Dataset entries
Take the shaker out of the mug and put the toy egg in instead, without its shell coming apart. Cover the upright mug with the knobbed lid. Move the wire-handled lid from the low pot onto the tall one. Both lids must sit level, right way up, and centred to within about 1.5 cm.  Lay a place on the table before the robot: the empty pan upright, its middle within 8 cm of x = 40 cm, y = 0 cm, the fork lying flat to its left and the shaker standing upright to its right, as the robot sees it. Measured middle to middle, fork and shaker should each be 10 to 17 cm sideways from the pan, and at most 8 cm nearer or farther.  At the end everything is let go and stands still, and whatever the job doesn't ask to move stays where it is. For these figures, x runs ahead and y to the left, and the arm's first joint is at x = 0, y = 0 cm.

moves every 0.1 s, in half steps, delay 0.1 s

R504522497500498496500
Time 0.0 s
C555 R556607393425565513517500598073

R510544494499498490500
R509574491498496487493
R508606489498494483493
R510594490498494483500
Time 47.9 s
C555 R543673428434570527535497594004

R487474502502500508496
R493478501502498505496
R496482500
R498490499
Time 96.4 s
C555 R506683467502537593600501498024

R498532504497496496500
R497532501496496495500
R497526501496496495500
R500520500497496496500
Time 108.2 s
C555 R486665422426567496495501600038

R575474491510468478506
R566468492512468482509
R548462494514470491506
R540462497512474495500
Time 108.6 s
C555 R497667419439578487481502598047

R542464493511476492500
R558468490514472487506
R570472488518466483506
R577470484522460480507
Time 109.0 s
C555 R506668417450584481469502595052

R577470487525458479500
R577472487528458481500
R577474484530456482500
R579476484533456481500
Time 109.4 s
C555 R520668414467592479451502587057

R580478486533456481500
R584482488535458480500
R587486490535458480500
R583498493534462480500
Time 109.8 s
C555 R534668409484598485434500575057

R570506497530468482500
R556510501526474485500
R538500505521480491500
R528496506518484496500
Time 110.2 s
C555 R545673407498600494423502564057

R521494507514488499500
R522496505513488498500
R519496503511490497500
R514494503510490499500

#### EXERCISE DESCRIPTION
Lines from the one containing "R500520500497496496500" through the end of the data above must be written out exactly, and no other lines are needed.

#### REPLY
R500520500497496496500
Time 108.2 s
C555 R486665422426567496495501600038

R575474491510468478506
R566468492512468482509
R548462494514470491506
R540462497512474495500
Time 108.6 s
C555 R497667419439578487481502598047

R542464493511476492500
R558468490514472487506
R570472488518466483506
R577470484522460480507
Time 109.0 s
C555 R506668417450584481469502595052

R577470487525458479500
R577472487528458481500
R577474484530456482500
R579476484533456481500
Time 109.4 s
C555 R520668414467592479451502587057

R580478486533456481500
R584482488535458480500
R587486490535458480500
R583498493534462480500
Time 109.8 s
C555 R534668409484598485434500575057

R570506497530468482500
R556510501526474485500
R538500505521480491500
R528496506518484496500
Time 110.2 s
C555 R545673407498600494423502564057

R521494507514488499500
R522496505513488498500
R519496503511490497500
R514494503510490499500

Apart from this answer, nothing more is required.